Hazırlanan kanun tasarısıyla sistemi belirlediklerini kaydeden Şener, bu sisteme göre ev almak isteyen herhangi bir vatandaşın evin bedelinin bir kısmını kendisinin karşılayacağını, kalanını ise herhangi bir bankadan kredi olarak alacağını vurguladı. Daha sonra bu krediyi uygun vadede ödeyeceğini dile getiren Şener, işinin görünen tarafının birincil piyasa olduğunu, bir de görünmeyen ikincil piyasasının olduğunu bildirdi. Şener, kişinin aldığı eve ipotek konulacağı için bu ipoteğe bağlı olarak menkul kıymet oluşturulacağını ve bu menkul kıymetlerin borsada işlem göreceğini ifade etti. Şener, "Alacağı uzun vadeli krediyi finanse edecek banka. İşin arkasında ikincil bir piyasanın bulunuşu faizleri düşürecek" dedi
.
Şener, tüketicinin sadece bitmiş konut kredisi almasının şart olmadığını belirterek, proje safhasındaki konutların da bu sistem kapsamında satın alınabileceğini açıkladı. Şener, aynı şekilde inşaat halindeki bir konut için de kredi kullanılabileceğini bildirdi. Bakan Şener, "Sadece konut almak için değil aynı zamanda konutu depreme dayanıklı hale getirmek için de kredi alabilir. Türkiye'nin deprem kuşağında yer aldığı ve birçok konutun böyle bir gözden geçirmeye, tamire, bakıma ihtiyaç olduğu göz önüne alınırsa, yeni sistemin bu noktada ne kadar büyük bir katkı sağlayacağı daha iyi anlaşılabilir" şeklinde konuştu.
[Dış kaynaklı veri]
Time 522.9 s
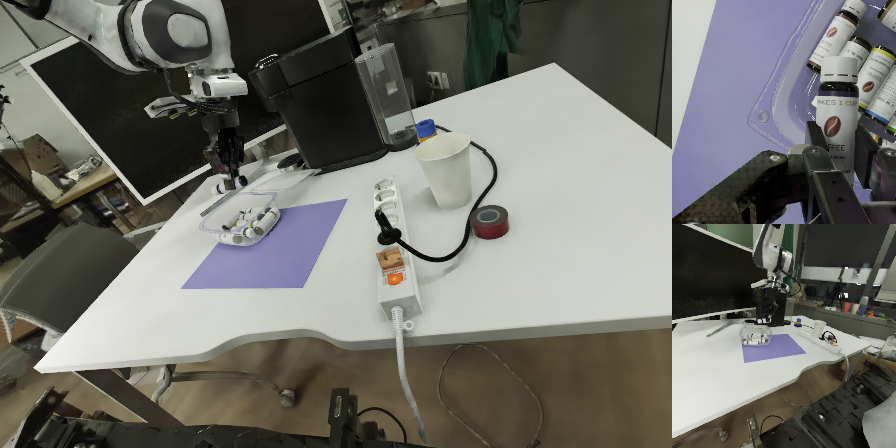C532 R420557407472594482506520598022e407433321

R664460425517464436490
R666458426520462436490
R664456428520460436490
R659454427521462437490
Faiz oranlarıyla ilgili değerlendirmelerde de bulunan Şener, bankaların hem sabit faiz hem değişken faiz türüne göre kredi verebileceğini dile getirdi. Bu tercihin tüketiciye bağlı olduğunun altını çizen Şener, sistemi şöyle anlattı:
"Sabit faizli kredi dediğimiz şey tüketicinin son taksitinin ne olduğunu şimdiden bilmesi demektir. Değişken faizde ise tüketicinin ödeyeceği taksitler günün koşullarına göre belirlenecek olan faiz oranlarına göre değişiklik gösterecektir. Artabilir de, azalabilir de. Her iki seçeneğin de kendine göre avantajı, dezavantajı var. Taksitler de diyelim ki bir vatandaşımız yüzde 1 faiz ve 20 yıl vade ile 500 milyar lira kredi aldı.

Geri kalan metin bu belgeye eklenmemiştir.